Mumbai: With general elections in India just around the corner, the debate on employment growth is reaching fever pitch. In the absence of regular and credible employment statistics, perceptions about job creation will be critical for the election outcome. Among the urban youth at least, these perceptions may be changing but the majority remain concerned about jobs.

According to survey data collected by market researcher YouGov in collaboration with Mint, more urban youth believe it is easier to find a job now compared to six months ago. About 43% of the Gen-Z (19- to 22-year-olds) and 45% of younger millennials (23- to 29-year-olds) think it is "somewhat" to "extremely" easy to find a job nowadays.

This is a marked improvement from six months ago when the percentage of respondents saying it is easy to find a job was just 21% among the Gen-Z and 27% among younger millennials. The outlook among the older millennials (30- to 38-year-olds) and Gen-X cohort (39- to 54-year-olds) also shows a similar improvement over the same period.

India's urban youth have become more optimistic about the job market.
India's urban youth have become more optimistic about the job market. (Ahmed Raza Khan/Mint)
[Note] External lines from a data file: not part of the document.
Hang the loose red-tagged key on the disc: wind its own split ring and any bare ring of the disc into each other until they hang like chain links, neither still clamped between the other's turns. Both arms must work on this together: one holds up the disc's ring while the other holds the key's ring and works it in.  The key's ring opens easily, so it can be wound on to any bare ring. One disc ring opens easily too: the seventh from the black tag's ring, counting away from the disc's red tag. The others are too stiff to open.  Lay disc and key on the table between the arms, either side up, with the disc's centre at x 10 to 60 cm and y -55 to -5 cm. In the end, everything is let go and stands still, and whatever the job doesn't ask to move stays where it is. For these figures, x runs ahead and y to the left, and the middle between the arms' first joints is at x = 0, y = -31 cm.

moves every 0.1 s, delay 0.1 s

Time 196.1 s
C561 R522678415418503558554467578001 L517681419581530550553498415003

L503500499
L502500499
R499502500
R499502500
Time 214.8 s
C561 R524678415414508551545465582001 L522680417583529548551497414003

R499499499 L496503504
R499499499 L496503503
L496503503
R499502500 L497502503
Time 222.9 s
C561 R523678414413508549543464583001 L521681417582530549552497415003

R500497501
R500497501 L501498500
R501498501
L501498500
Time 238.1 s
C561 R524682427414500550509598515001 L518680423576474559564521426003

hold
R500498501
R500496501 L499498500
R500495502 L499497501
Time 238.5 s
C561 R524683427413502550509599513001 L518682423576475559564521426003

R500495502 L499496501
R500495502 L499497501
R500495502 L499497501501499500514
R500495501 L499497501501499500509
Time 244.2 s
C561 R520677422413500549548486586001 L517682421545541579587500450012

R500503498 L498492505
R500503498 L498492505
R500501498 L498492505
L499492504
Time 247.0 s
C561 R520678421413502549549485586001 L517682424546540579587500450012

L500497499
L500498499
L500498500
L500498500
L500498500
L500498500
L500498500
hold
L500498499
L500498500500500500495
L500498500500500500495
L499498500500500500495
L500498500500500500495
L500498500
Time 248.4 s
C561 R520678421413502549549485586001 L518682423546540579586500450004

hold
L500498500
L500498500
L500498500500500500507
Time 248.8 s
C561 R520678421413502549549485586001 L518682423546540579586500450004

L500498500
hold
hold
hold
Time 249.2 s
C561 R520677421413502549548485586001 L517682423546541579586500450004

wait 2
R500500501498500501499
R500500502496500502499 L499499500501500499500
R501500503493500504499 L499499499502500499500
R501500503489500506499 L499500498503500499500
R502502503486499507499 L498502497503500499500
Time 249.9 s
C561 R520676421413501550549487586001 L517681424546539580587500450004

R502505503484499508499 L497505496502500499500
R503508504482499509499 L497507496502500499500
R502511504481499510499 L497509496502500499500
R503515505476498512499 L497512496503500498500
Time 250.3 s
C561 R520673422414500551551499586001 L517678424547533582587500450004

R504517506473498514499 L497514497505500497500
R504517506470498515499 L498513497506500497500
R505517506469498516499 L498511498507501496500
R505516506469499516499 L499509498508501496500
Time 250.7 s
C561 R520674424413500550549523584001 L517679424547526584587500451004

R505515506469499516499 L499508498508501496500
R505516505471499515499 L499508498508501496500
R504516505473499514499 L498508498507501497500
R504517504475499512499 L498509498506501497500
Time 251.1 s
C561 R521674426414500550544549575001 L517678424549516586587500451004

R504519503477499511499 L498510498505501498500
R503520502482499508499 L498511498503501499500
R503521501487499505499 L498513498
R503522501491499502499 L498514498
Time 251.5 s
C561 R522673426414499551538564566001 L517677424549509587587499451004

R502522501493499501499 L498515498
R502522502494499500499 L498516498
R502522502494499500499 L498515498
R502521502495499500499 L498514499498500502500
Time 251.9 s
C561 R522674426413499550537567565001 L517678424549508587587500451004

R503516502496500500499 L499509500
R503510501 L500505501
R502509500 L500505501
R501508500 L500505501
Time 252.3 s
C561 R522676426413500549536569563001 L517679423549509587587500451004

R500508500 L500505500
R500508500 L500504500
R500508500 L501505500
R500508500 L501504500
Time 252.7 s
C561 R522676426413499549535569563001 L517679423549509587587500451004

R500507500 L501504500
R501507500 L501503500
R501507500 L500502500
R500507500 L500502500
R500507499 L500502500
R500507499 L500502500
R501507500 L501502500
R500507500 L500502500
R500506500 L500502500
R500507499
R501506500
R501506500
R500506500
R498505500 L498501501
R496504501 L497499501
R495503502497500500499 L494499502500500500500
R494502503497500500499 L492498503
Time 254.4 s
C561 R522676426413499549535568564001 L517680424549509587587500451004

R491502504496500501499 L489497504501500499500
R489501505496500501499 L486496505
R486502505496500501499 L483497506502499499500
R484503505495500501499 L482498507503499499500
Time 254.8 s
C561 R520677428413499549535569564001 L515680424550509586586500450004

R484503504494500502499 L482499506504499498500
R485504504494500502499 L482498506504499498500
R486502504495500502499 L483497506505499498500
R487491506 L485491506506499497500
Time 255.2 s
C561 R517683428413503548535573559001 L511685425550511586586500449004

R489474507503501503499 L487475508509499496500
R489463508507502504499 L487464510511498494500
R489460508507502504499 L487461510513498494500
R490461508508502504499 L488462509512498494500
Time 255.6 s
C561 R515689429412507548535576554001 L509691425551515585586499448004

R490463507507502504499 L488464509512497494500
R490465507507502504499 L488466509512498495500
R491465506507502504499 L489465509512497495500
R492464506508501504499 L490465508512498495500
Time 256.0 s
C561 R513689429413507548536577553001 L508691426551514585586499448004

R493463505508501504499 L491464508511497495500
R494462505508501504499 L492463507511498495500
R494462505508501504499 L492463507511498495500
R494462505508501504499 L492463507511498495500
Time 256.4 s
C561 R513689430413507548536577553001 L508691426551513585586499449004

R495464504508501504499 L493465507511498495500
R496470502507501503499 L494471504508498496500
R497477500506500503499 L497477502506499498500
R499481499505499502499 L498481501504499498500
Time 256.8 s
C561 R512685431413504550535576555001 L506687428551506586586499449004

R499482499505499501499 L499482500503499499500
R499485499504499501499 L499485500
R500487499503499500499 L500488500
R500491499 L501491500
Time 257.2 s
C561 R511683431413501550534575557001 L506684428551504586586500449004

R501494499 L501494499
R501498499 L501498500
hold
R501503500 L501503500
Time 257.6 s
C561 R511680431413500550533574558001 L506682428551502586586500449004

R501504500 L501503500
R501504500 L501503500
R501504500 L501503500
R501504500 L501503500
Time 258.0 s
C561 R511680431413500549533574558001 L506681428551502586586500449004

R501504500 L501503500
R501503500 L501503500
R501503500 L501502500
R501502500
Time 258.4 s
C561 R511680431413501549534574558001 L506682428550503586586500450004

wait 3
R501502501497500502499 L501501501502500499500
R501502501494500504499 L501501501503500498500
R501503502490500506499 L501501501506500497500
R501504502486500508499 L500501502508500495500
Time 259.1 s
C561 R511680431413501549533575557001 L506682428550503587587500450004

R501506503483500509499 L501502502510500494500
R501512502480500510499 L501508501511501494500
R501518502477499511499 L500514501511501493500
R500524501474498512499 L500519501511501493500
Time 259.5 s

These results are from the YouGov-Mint Millennial Survey conducted in January with an online poll of over 5,000 respondents across age groups spread over 180 cities. The apparent improvement in job prospects is also corroborated by the consumer confidence surveys conducted by the Reserve Bank of India (RBI).

In the December quarter, RBI data shows a marginal improvement in the urban population expectation and perceptions on employment. There was an increase in the number of respondents who said employment prospects improved compared with those who said employment prospects worsened. However, despite these improvements, urban youth who say it is currently difficult to find a job remain the majority.

The pessimism is also prevalent across industries. The survey shows that, barring financial services and information technology industries, a majority of employees across sectors, including business services and manufacturing, believe it is difficult to find fresh jobs.

Barring financial services and IT industries, a majority across sectors say it's hard to find a job.
Barring financial services and IT industries, a majority across sectors say it's hard to find a job. (Ahmed Raza Khan/Mint)

Unsurprisingly, more women compared to men say it is harder to find jobs, reiterating the persistent gender imbalances in India’s labour market.

Women find it slightly more difficult to find a job than men do.
Women find it slightly more difficult to find a job than men do. (Ahmed Raza Khan/Mint)

Across genders, this pessimism is concentrated largely among younger respondents (Gen-Z and younger millennials). Not only are these youngsters more pessimistic about finding jobs, they are also more dissatisfied with their existing jobs.

The survey showed that 16% of Gen-Zers and 12% of younger millennials, compared to 8% of older millennials (30- to 38-year-olds) and Gen-Xers (39- to 54-year-olds), said they weren't satisfied with their jobs and would move as soon as they got a better offer.

Younger cohorts are also more dissatisfied with their current jobs.
Younger cohorts are also more dissatisfied with their current jobs. (Ahmed Raza Khan/Mint)

Even among those who said they were satisfied in their current job, an overwhelming majority of younger millennials said they would move for better roles or better pay.

While this could simply be because entry-level jobs are likely to offer less pay and work satisfaction, an earlier YouGov-Mint survey revealed it could be a result of mismatched expectations. Salary expectations of the younger generation are higher than actual salaries paid out to their peers with similar qualifications.

Whether urban youth’s perceptions about the job market is warranted is difficult to say without credible employment data. But either way, their perceptions will have important implications for Elections 2019.

For the Gen-Z and many younger millennials, this will be their first elections and job-related concerns could influence their vote.